Fuzzy Inference Systems in Solar Energy: A Literature Review
摘要
The rapid increase in population has made renewable energy sources critically important for ensuring sustainable development and securing environmental protection for future generations. These energy sources play a significant role in reducing greenhouse gas emissions caused by fossil fuels, offering an effective solution to the multifaceted challenges posed by climate change. Renewable energy sources such as hydroelectric, biomass, geothermal energy, wind and solar not only minimize environmental impacts but also provide long-term cost advantages. Today, solar energy sources have become the focal point of research due to their contributions to reducing environmental damage and enhancing economic sustainability. In our study, solar energy was preferred considering factors such as geographical flexibility, cost advantage, developing technology, environmental sensitivity and wide application areas. The need for accurate predictions is rapidly increasing to ensure the success of sustainable energy practices. Consequently, there is an increasing demand in the energy sector for developing machine learning (ML) algorithms that can create reliable models using limited available data. Compared to traditional models, machine learning algorithms stand out due to their ability to make more accurate predictions and serve as effective tools for addressing fundamental challenges associated with renewable energy sources. The integration of fuzzy logic with ML enhances interpretability and adaptability, making it particularly useful for handling imprecise and ambiguous data in real-world applications.
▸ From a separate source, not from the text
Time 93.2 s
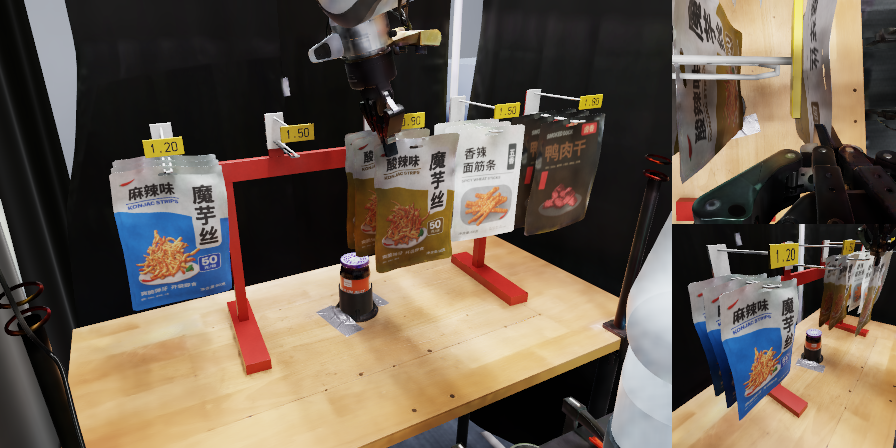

Fuzzy inference systems (FIS) and Adaptive Neuro-Fuzzy Inference System (ANFIS) play a crucial role in leveraging fuzzy logic to model uncertainty and approximate reasoning, enabling more flexible and human-like decision-making in complex and imprecise environments. This study aims to provide an extensive literature survey on the use of fuzzy inference systems in solar energy applications. The review is planned to be supported by tables and graphical representations.